To read an introduction about the Data Processing service you can visit Data Processing Overview.
Requirements
- Your application code as Python files.
- Conda installed on your computer, refer to this guide.
Instructions
Step 1: Create your environment
OVHcloud Data processing is using Conda in order to manage packages and their dependencies. If you haven't installed Conda yet please do.
With Conda, you can create, export, list, remove, and update environments that have different versions of Python and/or packages installed in them. OVHcloud Data Processing uses this environment to make sure your Python job has everything necessary to run smoothly. If you want to learn more about Conda, have a look at their documentation.

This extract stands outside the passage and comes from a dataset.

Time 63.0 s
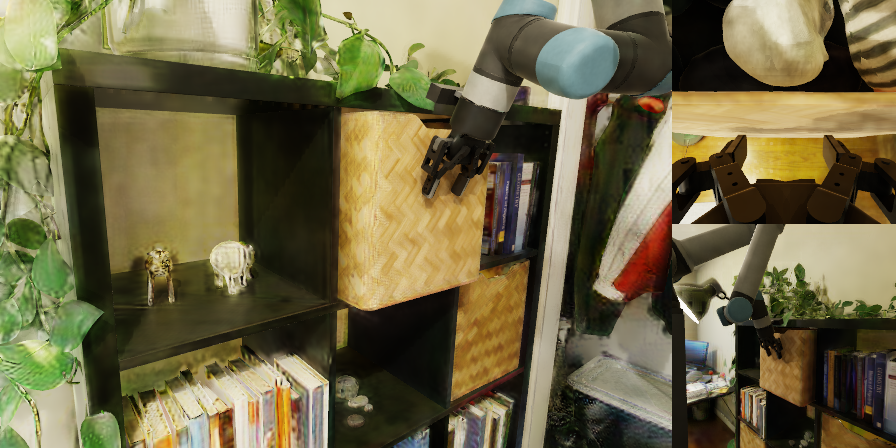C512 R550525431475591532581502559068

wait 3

Once installed, Conda will automatically create a first environment. You can then start installing the needed packages. To do so, use the install command:
$ conda install numpy
It will install the latest version of Numpy in the current environment, you just have to repeat this for each needed package. You can learn more about the install command and its options here.
Step 2: Export your environment
Now that you have an environment that suits your code, it's time to export it! To do so, make sure Conda is set in the environment you want to export and run this command:
$ conda env export --from-history -f environment.yml
It's going to generate a portable environment file. You will need this file to run your code on OVHcloud Data Processing. To learn more about environment file, have a look here.
You can now move on to the next step and submit a Python job.
Generic environment file
If you want to quickly test OVHcloud Data Processing with a basic job, you can use this environment file it includes commonly used packages:
name: datascience-environment
channels:
- defaults
dependencies:
- python=3.7.6
- numpy
- requests
- pandas
- boto3
- pyspark
- beautifulsoup4
- sqlalchemy
- pillow
- scikit-learn
Do not hesitate to reuse this environment file. Also, feel free to add or remove packages to better fit your needs.
Go further
To learn more about using Data Processing and how to create cluster and process your data, we invite you to look at Data Processing documentations page.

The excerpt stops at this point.